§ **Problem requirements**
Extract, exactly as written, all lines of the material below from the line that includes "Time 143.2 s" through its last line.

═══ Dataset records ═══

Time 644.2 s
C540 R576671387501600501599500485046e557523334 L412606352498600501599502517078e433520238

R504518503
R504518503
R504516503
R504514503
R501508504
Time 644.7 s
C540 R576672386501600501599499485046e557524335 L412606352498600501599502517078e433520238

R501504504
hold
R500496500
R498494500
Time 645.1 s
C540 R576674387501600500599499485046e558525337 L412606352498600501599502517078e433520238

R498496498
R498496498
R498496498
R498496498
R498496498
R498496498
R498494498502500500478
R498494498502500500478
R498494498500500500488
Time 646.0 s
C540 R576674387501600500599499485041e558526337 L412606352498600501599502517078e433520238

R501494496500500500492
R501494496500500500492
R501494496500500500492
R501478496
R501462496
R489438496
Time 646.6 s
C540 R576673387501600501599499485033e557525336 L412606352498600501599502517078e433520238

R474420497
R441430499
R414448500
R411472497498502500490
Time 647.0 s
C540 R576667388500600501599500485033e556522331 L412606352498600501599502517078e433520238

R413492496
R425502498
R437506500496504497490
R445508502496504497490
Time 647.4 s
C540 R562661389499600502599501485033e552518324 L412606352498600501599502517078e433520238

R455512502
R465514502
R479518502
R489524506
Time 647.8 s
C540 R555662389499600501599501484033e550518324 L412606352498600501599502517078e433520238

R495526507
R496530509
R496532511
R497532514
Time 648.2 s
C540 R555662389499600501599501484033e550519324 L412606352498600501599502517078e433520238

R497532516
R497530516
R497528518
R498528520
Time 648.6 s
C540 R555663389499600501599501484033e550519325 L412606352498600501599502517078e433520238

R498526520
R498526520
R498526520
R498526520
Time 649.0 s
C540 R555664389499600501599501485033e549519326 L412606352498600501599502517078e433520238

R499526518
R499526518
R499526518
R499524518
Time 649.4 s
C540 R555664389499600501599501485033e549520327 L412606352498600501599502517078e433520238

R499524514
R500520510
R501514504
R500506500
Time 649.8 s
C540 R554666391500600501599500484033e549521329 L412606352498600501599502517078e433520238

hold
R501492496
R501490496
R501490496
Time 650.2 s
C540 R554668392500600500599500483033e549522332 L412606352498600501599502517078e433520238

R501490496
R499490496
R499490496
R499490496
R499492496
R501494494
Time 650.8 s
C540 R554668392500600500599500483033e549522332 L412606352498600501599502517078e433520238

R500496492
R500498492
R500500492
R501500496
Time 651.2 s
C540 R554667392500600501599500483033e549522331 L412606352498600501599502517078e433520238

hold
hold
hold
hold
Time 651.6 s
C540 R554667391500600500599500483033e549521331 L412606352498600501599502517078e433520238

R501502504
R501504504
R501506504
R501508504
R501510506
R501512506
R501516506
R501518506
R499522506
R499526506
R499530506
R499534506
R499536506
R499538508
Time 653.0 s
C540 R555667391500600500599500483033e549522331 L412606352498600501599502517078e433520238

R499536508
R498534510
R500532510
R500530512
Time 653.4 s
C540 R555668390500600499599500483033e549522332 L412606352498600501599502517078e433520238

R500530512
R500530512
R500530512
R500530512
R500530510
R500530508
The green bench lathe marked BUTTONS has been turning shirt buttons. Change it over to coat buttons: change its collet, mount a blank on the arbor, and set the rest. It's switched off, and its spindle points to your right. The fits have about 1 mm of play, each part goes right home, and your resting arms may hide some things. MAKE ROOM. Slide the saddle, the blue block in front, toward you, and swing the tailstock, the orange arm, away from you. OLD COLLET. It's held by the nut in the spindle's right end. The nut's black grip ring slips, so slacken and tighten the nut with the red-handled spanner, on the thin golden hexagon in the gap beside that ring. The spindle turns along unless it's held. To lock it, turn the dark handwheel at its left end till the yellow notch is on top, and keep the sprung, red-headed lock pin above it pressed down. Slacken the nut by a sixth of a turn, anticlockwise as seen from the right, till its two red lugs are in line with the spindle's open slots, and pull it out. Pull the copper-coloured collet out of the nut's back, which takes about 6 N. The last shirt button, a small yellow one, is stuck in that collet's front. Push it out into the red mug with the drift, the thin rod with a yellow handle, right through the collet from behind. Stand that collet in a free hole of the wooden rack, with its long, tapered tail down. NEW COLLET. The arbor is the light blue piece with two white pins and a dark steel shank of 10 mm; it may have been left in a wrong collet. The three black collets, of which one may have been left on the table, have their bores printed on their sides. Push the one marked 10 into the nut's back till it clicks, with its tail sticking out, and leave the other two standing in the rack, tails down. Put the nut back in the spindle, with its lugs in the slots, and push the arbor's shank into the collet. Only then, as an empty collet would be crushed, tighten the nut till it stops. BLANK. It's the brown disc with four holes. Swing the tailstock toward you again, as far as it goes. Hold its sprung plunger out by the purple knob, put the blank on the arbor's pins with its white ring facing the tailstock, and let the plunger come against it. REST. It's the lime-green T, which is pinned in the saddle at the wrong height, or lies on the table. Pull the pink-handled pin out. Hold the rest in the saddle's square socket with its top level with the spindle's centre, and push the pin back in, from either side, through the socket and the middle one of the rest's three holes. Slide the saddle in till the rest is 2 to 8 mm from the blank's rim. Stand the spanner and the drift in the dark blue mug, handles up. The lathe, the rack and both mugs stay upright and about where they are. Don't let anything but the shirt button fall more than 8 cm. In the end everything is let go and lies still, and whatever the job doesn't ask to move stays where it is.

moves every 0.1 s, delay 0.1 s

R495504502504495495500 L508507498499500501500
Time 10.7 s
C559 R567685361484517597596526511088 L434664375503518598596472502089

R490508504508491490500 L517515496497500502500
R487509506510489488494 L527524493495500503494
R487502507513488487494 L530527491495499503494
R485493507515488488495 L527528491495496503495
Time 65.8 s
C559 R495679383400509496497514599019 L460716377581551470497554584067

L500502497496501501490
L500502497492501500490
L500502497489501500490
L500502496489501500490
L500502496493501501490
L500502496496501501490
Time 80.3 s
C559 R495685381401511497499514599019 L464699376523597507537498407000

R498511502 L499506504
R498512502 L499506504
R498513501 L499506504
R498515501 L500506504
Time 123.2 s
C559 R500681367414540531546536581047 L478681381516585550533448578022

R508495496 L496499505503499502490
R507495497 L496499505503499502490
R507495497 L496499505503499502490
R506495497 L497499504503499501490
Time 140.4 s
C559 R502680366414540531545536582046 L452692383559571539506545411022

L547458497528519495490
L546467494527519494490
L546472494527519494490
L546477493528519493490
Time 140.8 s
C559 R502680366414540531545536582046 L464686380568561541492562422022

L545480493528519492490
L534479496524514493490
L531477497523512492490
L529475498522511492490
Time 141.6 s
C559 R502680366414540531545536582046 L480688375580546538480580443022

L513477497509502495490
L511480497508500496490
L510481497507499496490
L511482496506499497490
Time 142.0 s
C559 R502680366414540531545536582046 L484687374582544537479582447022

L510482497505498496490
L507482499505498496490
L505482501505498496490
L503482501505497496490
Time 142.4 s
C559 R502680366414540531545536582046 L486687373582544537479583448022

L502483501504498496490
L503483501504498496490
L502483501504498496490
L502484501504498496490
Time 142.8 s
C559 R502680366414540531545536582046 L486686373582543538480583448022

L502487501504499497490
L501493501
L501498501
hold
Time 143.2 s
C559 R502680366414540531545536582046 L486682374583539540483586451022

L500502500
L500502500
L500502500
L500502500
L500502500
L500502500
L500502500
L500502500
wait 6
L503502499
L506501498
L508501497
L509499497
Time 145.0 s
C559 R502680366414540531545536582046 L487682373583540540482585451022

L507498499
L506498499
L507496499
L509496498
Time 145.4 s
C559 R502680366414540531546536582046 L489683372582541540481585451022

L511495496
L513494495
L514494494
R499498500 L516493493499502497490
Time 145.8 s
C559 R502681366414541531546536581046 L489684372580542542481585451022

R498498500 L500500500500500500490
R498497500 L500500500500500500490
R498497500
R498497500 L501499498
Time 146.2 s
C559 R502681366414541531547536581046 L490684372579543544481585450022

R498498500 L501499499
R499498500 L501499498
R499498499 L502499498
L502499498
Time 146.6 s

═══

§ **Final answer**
Time 143.2 s
C559 R502680366414540531545536582046 L486682374583539540483586451022

L500502500
L500502500
L500502500
L500502500
L500502500
L500502500
L500502500
L500502500
wait 6
L503502499
L506501498
L508501497
L509499497
Time 145.0 s
C559 R502680366414540531545536582046 L487682373583540540482585451022

L507498499
L506498499
L507496499
L509496498
Time 145.4 s
C559 R502680366414540531546536582046 L489683372582541540481585451022

L511495496
L513494495
L514494494
R499498500 L516493493499502497490
Time 145.8 s
C559 R502681366414541531546536581046 L489684372580542542481585451022

R498498500 L500500500500500500490
R498497500 L500500500500500500490
R498497500
R498497500 L501499498
Time 146.2 s
C559 R502681366414541531547536581046 L490684372579543544481585450022

R498498500 L501499499
R499498500 L501499498
R499498499 L502499498
L502499498
Time 146.6 s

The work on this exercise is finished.